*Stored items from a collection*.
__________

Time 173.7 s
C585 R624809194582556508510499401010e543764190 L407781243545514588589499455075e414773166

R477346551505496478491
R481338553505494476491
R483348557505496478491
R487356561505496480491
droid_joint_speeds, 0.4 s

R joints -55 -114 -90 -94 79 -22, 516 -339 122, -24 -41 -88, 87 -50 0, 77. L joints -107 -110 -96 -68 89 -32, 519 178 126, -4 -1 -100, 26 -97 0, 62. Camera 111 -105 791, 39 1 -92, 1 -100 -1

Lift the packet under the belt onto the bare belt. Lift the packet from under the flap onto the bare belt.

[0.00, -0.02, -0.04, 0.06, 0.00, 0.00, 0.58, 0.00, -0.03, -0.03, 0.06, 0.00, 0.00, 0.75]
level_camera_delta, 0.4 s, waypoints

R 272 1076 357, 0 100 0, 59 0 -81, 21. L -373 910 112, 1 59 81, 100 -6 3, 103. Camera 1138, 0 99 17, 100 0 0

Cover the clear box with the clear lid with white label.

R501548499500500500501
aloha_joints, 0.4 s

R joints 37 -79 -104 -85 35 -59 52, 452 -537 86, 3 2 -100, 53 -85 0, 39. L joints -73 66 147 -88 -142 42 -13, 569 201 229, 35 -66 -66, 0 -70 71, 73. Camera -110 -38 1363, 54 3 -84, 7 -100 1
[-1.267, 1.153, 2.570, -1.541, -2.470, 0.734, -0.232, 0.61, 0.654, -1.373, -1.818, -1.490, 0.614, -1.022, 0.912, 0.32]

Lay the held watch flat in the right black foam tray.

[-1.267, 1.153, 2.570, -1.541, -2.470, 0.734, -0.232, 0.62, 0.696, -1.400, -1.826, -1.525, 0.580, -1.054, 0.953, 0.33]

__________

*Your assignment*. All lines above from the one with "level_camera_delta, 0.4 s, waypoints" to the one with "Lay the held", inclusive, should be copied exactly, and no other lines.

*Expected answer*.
level_camera_delta, 0.4 s, waypoints

R 272 1076 357, 0 100 0, 59 0 -81, 21. L -373 910 112, 1 59 81, 100 -6 3, 103. Camera 1138, 0 99 17, 100 0 0

Cover the clear box with the clear lid with white label.

R501548499500500500501
aloha_joints, 0.4 s

R joints 37 -79 -104 -85 35 -59 52, 452 -537 86, 3 2 -100, 53 -85 0, 39. L joints -73 66 147 -88 -142 42 -13, 569 201 229, 35 -66 -66, 0 -70 71, 73. Camera -110 -38 1363, 54 3 -84, 7 -100 1
[-1.267, 1.153, 2.570, -1.541, -2.470, 0.734, -0.232, 0.61, 0.654, -1.373, -1.818, -1.490, 0.614, -1.022, 0.912, 0.32]

Lay the held watch flat in the right black foam tray.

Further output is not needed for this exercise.